The VPM Blog

Who's Next to Fail?

Posted by Don Crow on Feb 22, 2012 3:30:41 AM

I haven’t done this type of post in a long time. So long, I can’t find the first two in what was going to be a monthly series which means it has been since the very early days of Verge Pipe Media when we were nothing more than a blog + me + a much bigger idea.

Noted.

In those early days, my blogging attention was focused on the rapidly shifting world of B2B sales and marketing along with the decline in consumer attention for traditional media. No, I was not some new age prophet - others had staked the claim previously - I was merely putting my thoughts towards where things were going. That, and I thought more importantly at the time, what brands could do to adapt. Some of you listened. Most of you did not.

We see it daily at VPM when we meet with prospective clients. Leadership [painfully acknowledging they are largely fellow Gen Xer’s] is waffling on what to do next with shrinking ad budgets and declining marketing campaign results. Leaders are urged to join the ranks of Social Media saviors and re-connect to consumers or buyers with steps as simple as posting a free facebook page.

It didn’t work out the way some ninja, guru, expert or consultant promised and the leadership team retreated into a money pit of print, email, trade show and broadcast purgatory.

In Darwin’s terms, they’re now making room for a new wave of innovators.

So what industry or segment is next to fail?

Satellite Radio ladies and gentlemen and you heard it here first. Book it. Write it. Just don’t sue me when it comes true.

Why so?

Well, the car industry is hurting. One could even say they are near desperate. Don’t believe all the good news about Chrysler and GM returning to profitability.
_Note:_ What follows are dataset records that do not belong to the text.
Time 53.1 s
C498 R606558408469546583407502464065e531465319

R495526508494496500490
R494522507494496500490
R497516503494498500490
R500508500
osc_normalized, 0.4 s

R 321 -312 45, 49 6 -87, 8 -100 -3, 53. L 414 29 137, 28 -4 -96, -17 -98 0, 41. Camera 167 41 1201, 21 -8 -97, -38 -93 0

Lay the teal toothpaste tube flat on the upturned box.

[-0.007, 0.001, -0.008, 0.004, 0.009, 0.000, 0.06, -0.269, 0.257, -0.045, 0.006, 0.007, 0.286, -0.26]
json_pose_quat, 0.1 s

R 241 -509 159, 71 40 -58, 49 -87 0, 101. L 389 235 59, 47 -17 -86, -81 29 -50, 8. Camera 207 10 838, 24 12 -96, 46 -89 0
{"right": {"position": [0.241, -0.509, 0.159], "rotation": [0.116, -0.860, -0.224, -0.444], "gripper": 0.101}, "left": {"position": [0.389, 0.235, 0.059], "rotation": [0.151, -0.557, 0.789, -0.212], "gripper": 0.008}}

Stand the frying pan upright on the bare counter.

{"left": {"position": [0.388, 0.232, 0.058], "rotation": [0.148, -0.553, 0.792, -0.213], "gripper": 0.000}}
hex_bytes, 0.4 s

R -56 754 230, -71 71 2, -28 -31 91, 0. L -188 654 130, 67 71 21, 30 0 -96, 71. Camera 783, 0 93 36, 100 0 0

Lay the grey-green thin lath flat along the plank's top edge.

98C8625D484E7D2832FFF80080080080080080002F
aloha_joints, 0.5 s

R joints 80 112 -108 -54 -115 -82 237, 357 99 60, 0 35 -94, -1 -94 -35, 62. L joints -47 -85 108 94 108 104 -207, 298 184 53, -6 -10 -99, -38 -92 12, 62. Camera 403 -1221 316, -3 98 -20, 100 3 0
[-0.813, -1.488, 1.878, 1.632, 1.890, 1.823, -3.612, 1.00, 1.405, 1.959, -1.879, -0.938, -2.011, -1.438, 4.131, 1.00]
They may be by a Mississippi River accountant’s standard, but look at what said companies chopped off and hacked away to get there.

Something the car industry is taking note of is how connected individuals are now. Whether it is by mobile device, OnStar, GPS or WiFi, they see enough to know the future is in making cars smarter and an extension of the things consumers are buying: more connected devices.

So, onboard hard drives get bigger, more USB ports get added and even Google is looking to move into your backseat. Throw in built-in car WiFi shipments over 7 million within a few years, and why on earth do you need satellite radio?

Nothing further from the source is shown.